記事・コラム 2024.09.01

神津仁の名論卓説

【2024年9月】Food Matrix そのII

講師 神津 仁

神津内科クリニック

1950年:長野県生まれ、幼少より世田谷区在住。
1977年:日本大学医学部卒(学生時代はヨット部主将、運動部主将会議議長、学生会会長)、第一内科入局後
1980年:神経学教室へ。医局長・病棟医長・教育医長を長年勤める。
1988年:米国留学(ハーネマン大学:フェロー、ルイジアナ州立大学:インストラクター)
1991年:特定医療法人 佐々木病院内科部長就任。
1993年:神津内科クリニック開業。

 The Washington Postに、「溶かし、叩き、押し出す。なぜ多くの超加工食品は健康に悪いのか」という記事が載っていた。

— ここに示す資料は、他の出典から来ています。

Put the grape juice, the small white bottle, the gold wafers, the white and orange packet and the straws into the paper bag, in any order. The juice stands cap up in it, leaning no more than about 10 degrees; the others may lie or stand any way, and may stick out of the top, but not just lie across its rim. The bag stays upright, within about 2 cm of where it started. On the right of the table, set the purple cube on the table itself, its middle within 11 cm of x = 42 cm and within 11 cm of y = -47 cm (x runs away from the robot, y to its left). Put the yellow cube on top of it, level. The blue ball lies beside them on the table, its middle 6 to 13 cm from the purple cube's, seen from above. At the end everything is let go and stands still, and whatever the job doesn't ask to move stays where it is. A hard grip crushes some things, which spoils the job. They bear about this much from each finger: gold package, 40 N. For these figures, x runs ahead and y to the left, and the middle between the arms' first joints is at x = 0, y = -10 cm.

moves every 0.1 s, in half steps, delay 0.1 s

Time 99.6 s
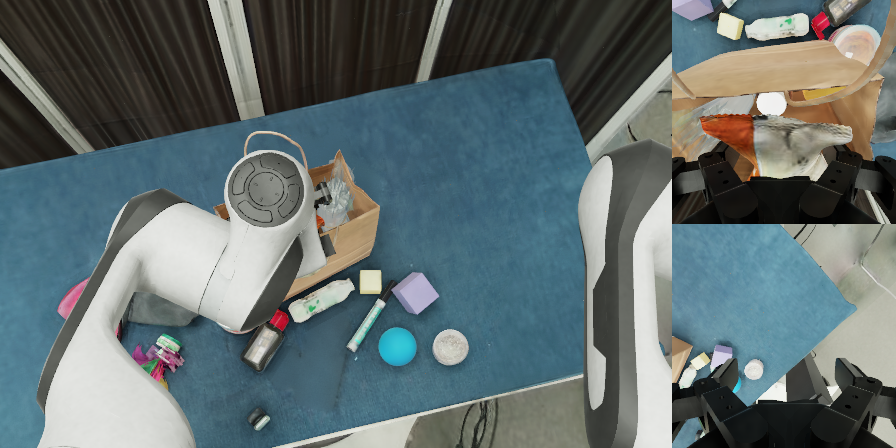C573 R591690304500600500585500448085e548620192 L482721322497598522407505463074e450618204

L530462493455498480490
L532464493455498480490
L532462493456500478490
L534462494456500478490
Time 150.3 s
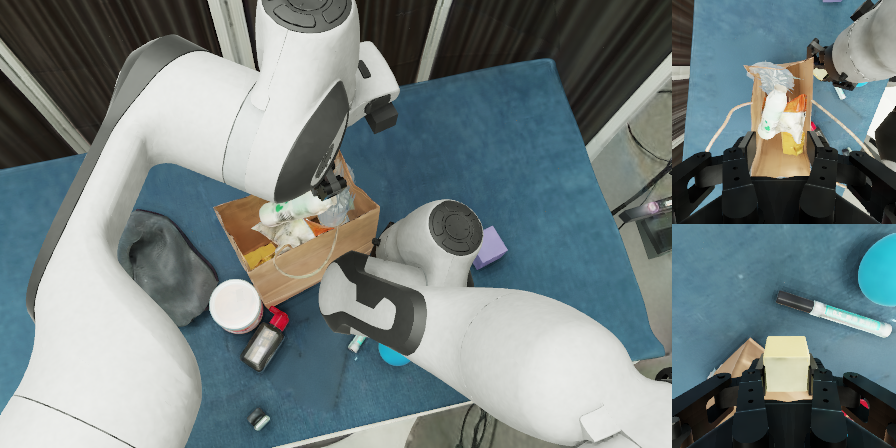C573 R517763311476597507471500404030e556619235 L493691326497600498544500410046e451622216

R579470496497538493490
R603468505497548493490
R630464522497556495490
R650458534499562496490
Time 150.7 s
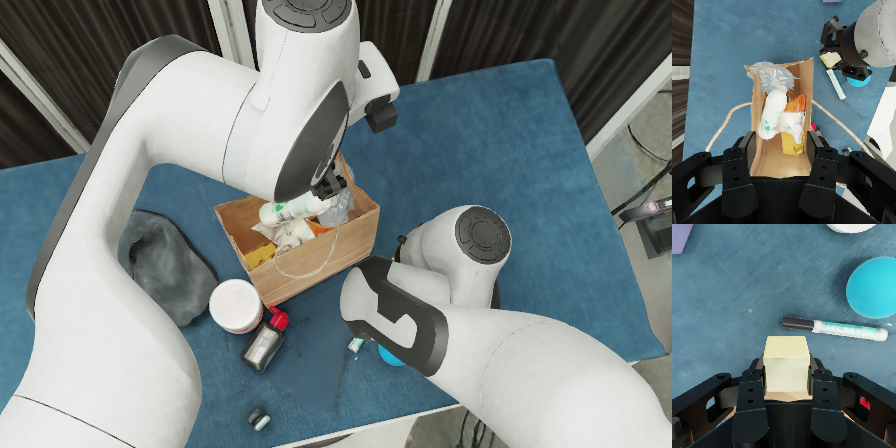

一例として、トウモロコシの粒が洗浄され、衛生管理された工場で塩や砂糖を混ぜた水とともに缶に詰められる、というシンプルな加工がなされる場合と、超加工されて最終的にスナック菓子になる場合との比較がイラスト入りで紹介されている。
 Web上に描かれたそのイラストは、縦長で画面をスクロールして閲覧するようになっているのだが、こうしたアナログの文章では紹介しにくい。そこで、原文に載っているイラストを分割して再構成すると、以下のようになる。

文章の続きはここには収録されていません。